Sunday, February 05, 2006

Bush: Gone fishing

A very revealing article in Sunday's Washington Post indicates that the Bush administration's infamous warrantless surveillance program is nothing but a big fishing expedition that turned up little in the way of actionable leads in relation to the useless leads it produced.

And, according to many legal analysts who have studied the matter, this is a major problem in relation to both the probable cause and the reasonable basis provisions in the Fourth Amendment.

Fewer than 10 U.S. citizens or residents a year, according to an authoritative account, have aroused enough suspicion during warrantless eavesdropping to justify interception of their domestic calls, as well. That step still requires a warrant from a federal judge, for which the government must supply evidence of probable cause.

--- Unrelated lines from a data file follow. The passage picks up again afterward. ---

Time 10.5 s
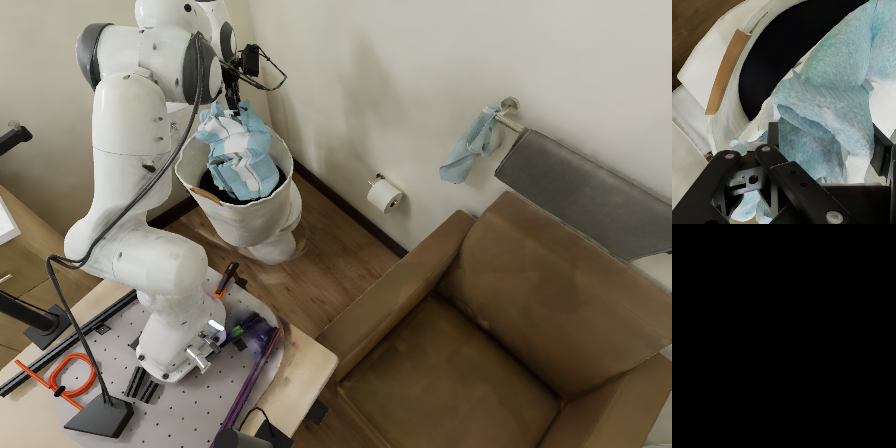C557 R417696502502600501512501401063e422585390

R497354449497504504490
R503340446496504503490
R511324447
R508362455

The Bush administration refuses to say -- in public or in closed session of Congress -- how many Americans in the past four years have had their conversations recorded or their e-mails read by intelligence analysts without court authority. Two knowledgeable sources placed that number in the thousands; one of them, more specific, said about 5,000.

The program has touched many more Americans than that. Surveillance takes place in several stages, officials said, the earliest by machine. Computer-controlled systems collect and sift basic information about hundreds of thousands of faxes, e-mails and telephone calls into and out of the United States before selecting the ones for scrutiny by human eyes and ears.

Successive stages of filtering grow more intrusive as artificial intelligence systems rank voice and data traffic in order of likeliest interest to human analysts. But intelligence officers, who test the computer judgments by listening initially to brief fragments of conversation, "wash out" most of the leads within days or weeks.

The scale of warrantless surveillance, and the high proportion of bystanders swept in, sheds new light on Bush's circumvention of the courts. National security lawyers, in and out of government, said the washout rate raised fresh doubts about the program's lawfulness under the Fourth Amendment, because a search cannot be judged "reasonable" if it is based on evidence that experience shows to be unreliable. Other officials said the disclosures might shift the terms of public debate, altering perceptions about the balance between privacy lost and security gained.

Hmmm. Sounds like a problem to me.

The article goes on to talk about a variety of mechanical methods of obtaining and sifting through communications. And by the sound of it, the government may be well on its way to sifting through ALL of our communications for tidbits of useful information. If they're looking for legitimate terrorist threats, that's one thing. But it opens an entirely new can of worms if the government - or certain elements within that government - decides to look for something else altogether.

Do you trust your government to do only the "right" thing with all of this information? I don't.